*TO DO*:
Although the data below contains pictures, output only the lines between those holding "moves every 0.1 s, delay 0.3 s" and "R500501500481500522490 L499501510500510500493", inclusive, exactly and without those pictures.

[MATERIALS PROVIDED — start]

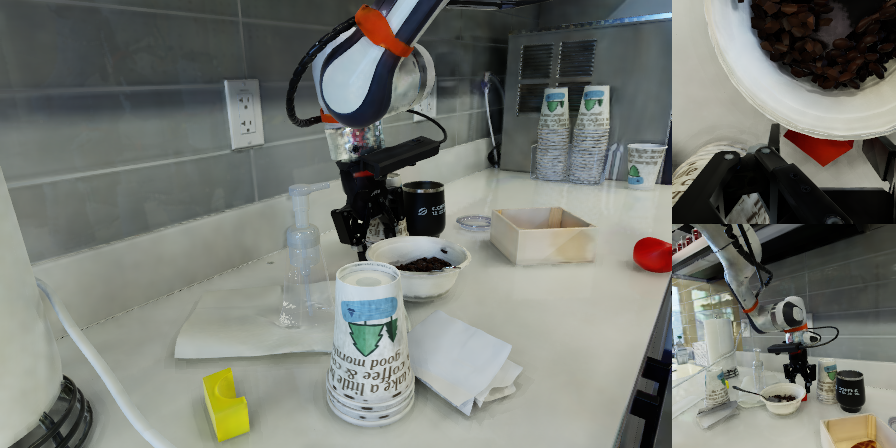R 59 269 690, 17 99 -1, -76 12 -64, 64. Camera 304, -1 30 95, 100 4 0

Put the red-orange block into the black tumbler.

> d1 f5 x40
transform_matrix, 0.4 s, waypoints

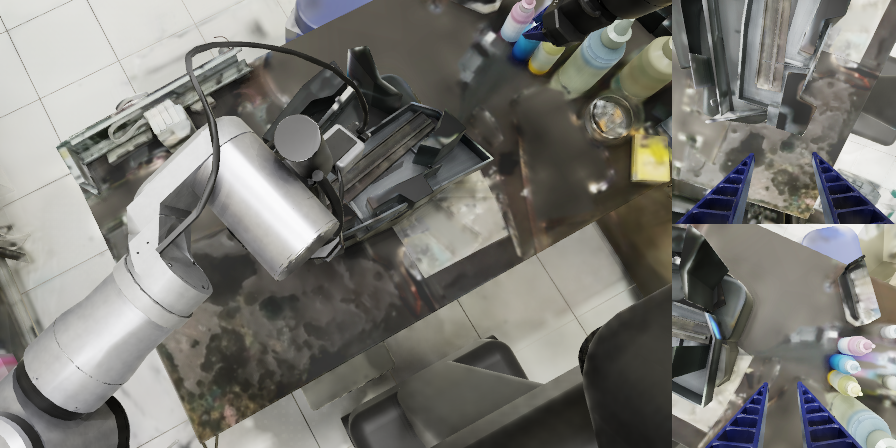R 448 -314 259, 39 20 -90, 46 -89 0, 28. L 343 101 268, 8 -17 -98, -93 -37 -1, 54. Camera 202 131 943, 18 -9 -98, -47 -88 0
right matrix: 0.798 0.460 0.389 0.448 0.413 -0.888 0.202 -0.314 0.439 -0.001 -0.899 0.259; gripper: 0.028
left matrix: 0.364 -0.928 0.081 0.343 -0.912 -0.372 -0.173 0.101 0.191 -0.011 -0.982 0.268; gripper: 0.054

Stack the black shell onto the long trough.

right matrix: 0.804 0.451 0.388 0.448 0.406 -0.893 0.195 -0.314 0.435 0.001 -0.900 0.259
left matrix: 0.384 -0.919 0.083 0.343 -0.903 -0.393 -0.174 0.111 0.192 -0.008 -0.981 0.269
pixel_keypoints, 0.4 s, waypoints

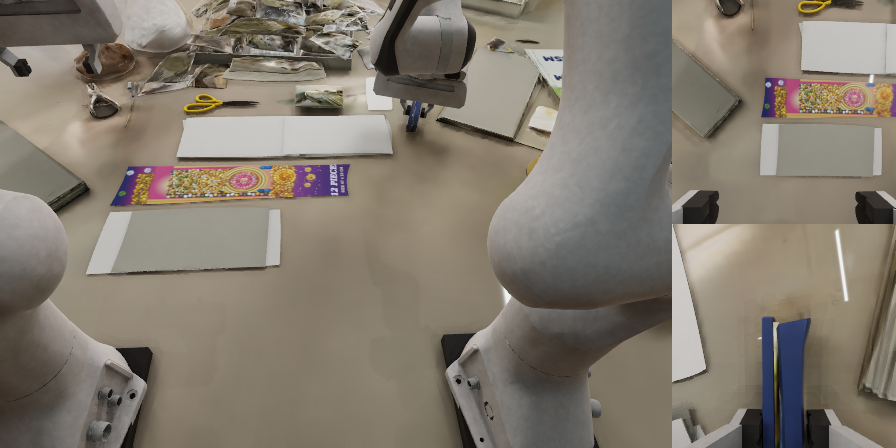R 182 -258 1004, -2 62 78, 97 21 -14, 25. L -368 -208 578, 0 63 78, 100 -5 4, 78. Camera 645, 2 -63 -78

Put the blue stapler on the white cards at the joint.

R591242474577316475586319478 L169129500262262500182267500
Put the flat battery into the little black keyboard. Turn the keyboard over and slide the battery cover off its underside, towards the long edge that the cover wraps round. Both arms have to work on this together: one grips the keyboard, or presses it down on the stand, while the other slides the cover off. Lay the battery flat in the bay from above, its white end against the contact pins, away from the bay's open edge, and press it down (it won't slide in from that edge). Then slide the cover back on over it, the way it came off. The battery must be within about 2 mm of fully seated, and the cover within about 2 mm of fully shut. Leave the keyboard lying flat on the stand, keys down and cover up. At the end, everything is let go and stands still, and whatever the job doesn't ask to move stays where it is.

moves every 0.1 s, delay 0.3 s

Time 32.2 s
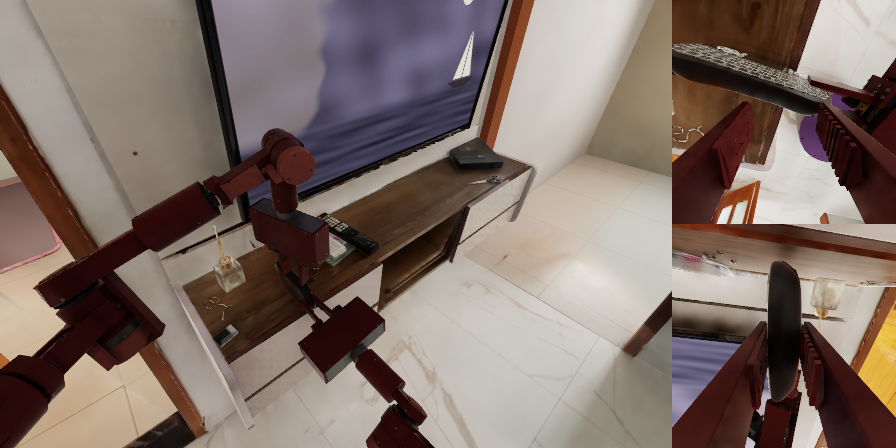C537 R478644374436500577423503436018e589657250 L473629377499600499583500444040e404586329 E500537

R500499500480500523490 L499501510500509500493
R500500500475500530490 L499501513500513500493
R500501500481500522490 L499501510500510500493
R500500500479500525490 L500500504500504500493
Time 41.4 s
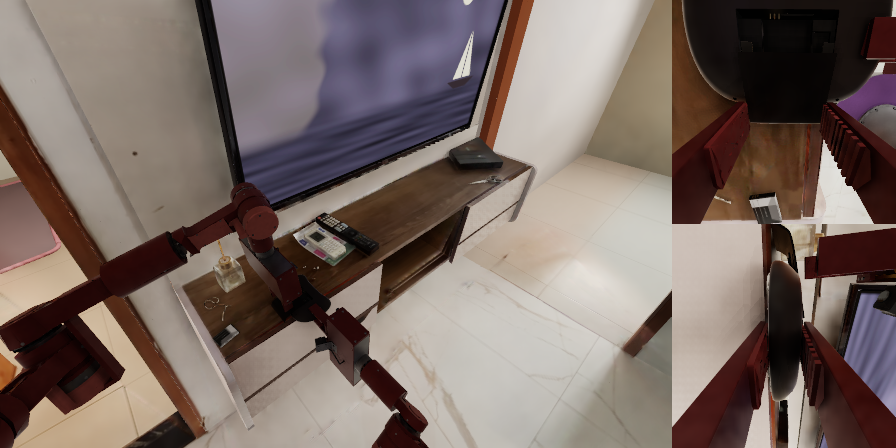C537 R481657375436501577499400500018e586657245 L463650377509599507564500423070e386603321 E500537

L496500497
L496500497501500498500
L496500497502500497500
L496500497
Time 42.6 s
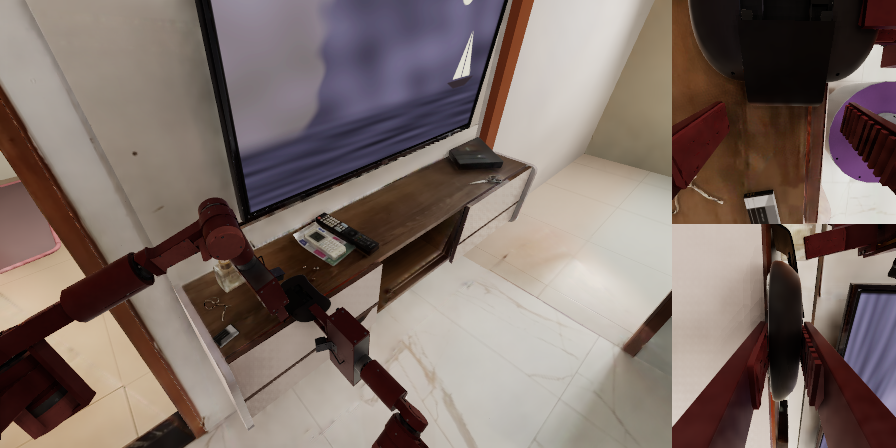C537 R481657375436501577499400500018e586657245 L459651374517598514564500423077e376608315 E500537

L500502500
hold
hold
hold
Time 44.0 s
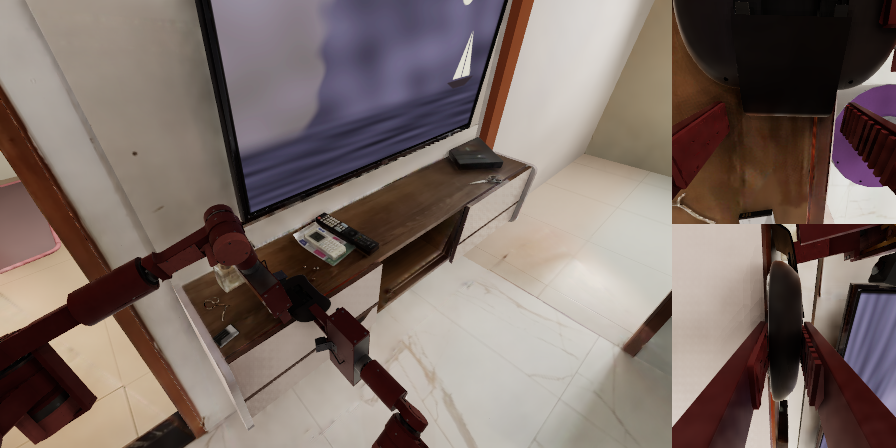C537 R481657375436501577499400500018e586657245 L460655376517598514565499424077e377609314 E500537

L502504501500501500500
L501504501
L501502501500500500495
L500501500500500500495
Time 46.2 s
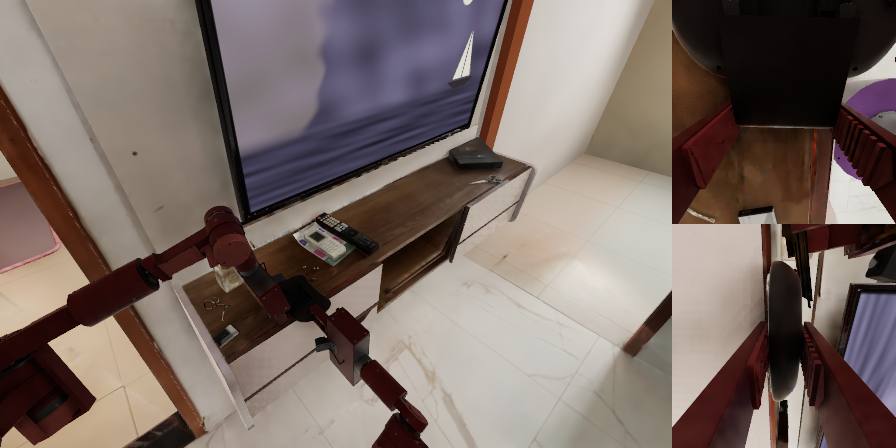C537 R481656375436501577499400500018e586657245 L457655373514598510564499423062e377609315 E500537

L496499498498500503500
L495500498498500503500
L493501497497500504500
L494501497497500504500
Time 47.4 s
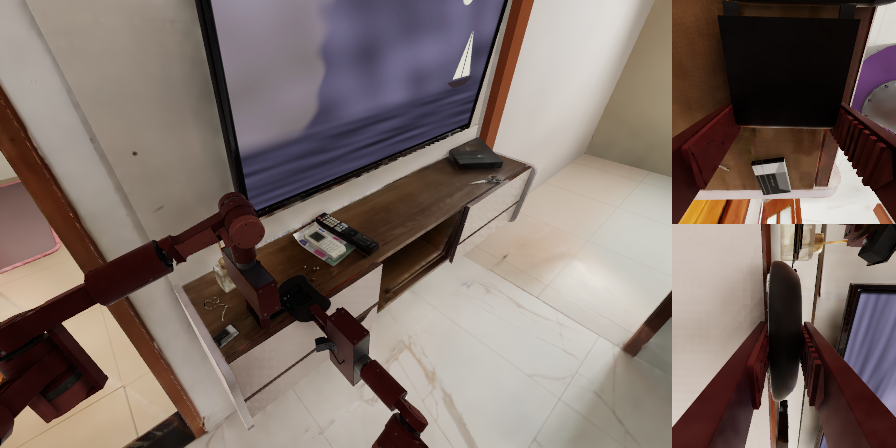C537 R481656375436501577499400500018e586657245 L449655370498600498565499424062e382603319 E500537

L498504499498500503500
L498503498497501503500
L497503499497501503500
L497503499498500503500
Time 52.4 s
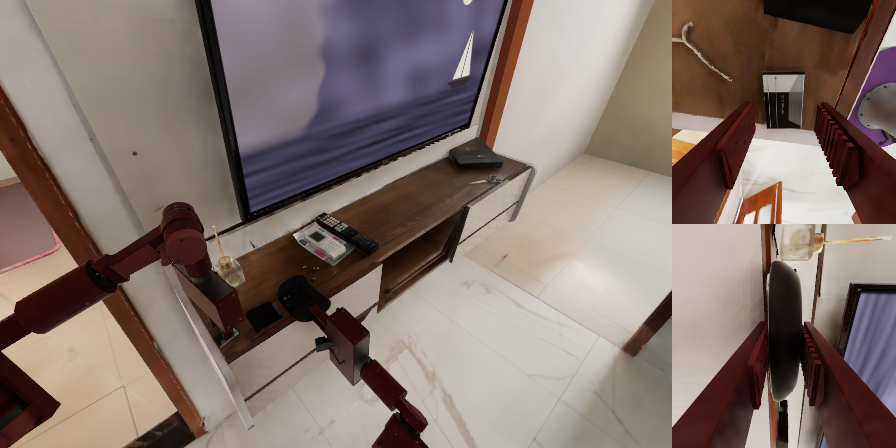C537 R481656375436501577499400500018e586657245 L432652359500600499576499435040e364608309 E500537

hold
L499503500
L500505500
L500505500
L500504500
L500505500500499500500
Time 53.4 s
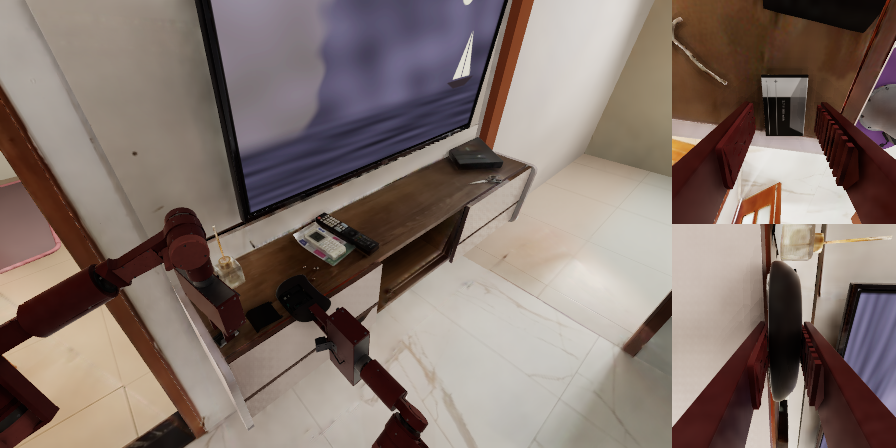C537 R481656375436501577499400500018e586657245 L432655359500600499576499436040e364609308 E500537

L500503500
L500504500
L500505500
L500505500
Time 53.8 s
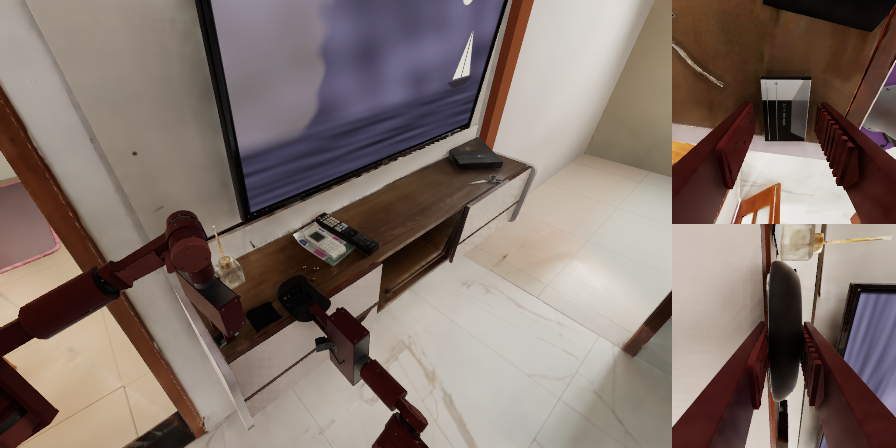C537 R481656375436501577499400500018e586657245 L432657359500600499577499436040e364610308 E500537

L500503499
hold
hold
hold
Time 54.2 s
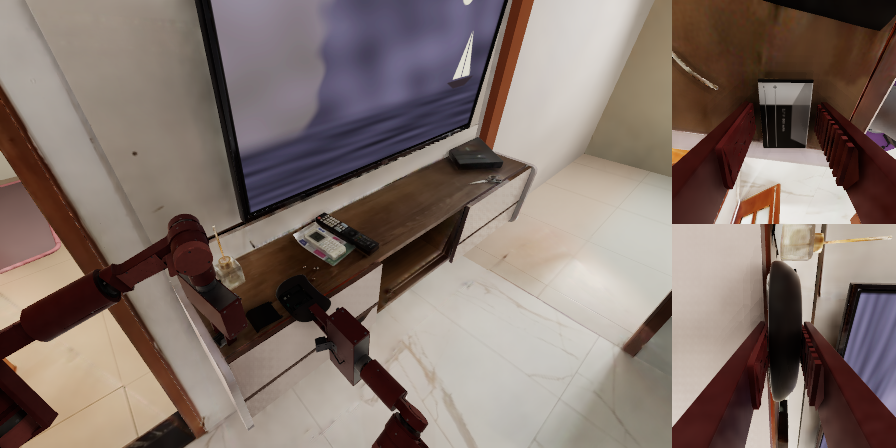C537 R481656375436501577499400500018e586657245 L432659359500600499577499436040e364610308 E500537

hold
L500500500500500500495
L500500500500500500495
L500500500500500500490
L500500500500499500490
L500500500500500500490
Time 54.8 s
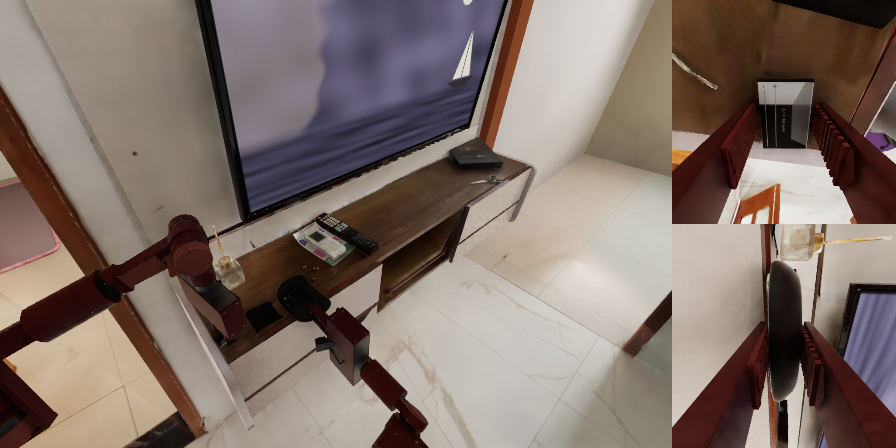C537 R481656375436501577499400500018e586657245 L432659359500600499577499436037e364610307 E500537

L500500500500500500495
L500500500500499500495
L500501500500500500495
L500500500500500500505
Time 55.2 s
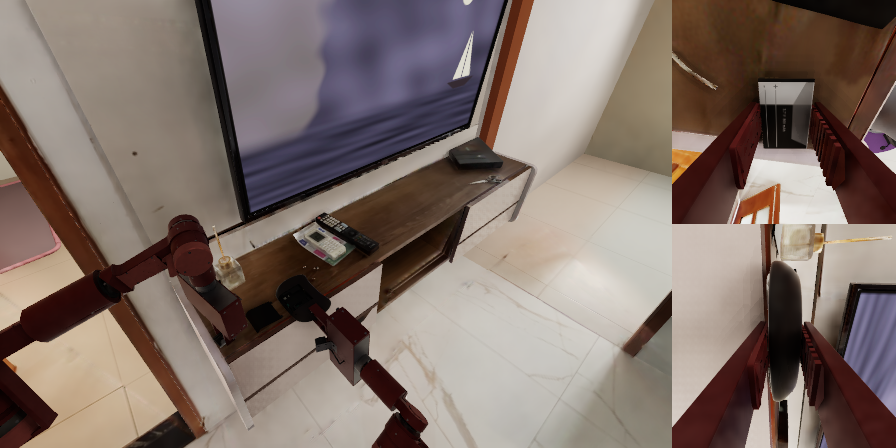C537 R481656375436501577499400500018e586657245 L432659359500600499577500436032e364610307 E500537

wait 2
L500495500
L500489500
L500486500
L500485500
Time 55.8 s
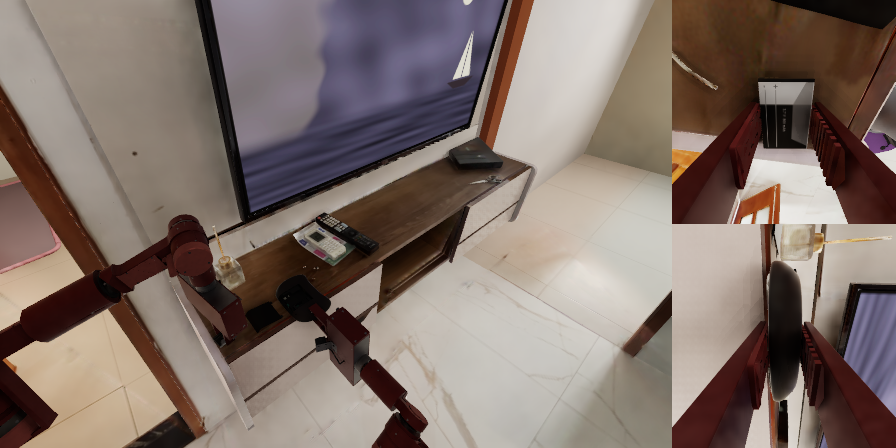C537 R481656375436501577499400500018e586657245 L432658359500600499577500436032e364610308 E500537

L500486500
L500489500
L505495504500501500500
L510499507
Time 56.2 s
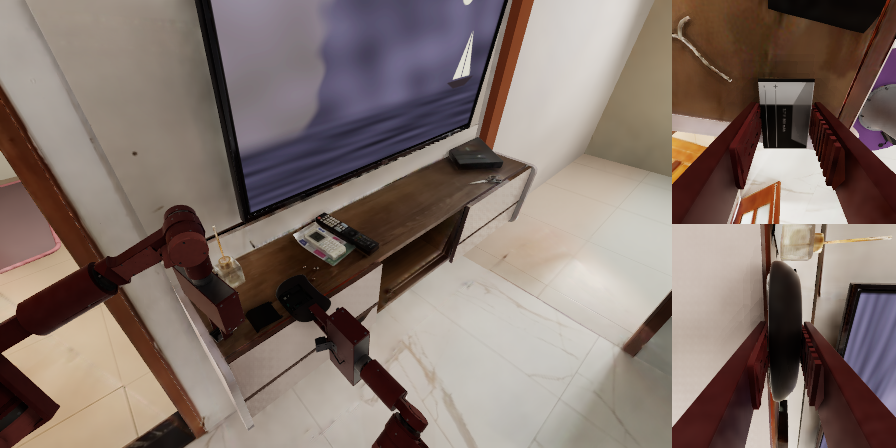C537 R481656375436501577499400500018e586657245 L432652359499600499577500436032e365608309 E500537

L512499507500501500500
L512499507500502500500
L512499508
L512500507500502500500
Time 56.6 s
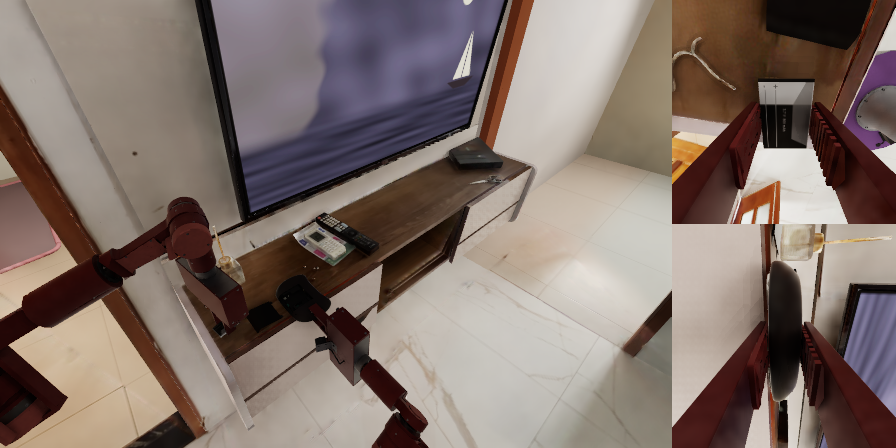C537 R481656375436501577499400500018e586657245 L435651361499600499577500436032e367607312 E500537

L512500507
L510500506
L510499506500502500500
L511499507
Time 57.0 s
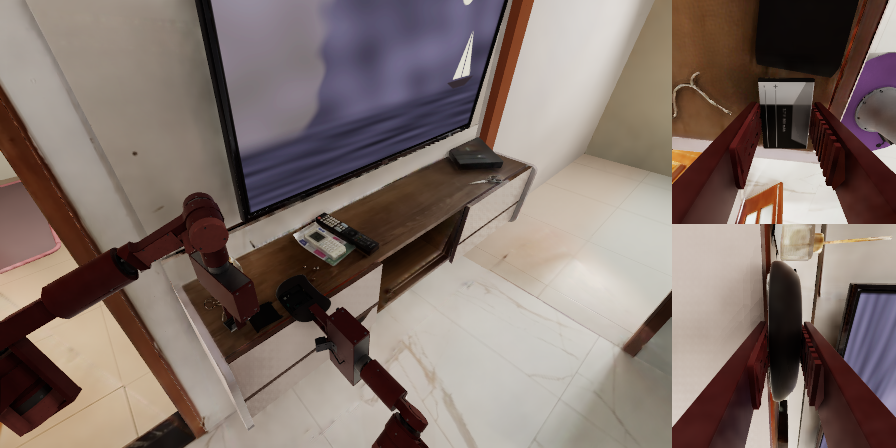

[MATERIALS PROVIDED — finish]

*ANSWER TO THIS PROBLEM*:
moves every 0.1 s, delay 0.3 s

Time 32.2 s
C537 R478644374436500577423503436018e589657250 L473629377499600499583500444040e404586329 E500537

R500499500480500523490 L499501510500509500493
R500500500475500530490 L499501513500513500493
R500501500481500522490 L499501510500510500493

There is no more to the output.